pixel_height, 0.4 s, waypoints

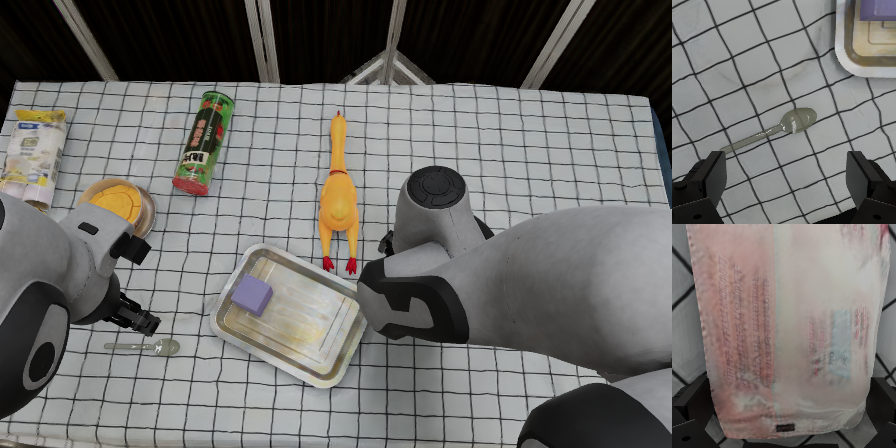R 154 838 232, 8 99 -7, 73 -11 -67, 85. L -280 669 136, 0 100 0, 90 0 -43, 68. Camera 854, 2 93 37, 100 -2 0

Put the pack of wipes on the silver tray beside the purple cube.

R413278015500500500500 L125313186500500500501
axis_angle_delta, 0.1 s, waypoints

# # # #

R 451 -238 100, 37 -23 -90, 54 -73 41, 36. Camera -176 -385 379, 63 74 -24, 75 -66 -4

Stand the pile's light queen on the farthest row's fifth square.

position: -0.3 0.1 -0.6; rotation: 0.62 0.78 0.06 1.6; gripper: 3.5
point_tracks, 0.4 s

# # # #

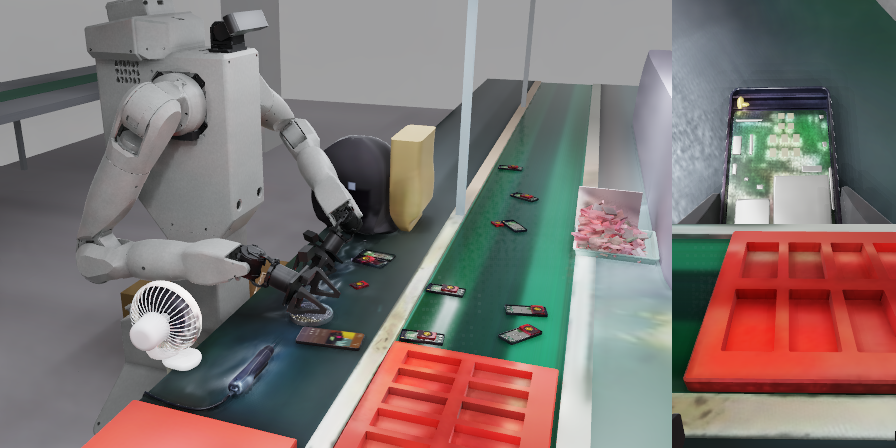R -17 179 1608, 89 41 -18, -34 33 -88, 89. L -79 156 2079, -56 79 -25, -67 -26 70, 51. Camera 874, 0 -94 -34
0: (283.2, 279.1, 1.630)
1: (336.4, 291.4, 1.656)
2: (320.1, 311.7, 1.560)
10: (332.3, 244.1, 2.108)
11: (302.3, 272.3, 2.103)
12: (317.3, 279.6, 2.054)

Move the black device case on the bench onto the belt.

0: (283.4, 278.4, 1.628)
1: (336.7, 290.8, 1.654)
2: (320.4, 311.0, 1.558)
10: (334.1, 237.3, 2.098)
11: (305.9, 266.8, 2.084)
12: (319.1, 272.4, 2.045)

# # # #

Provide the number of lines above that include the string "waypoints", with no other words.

2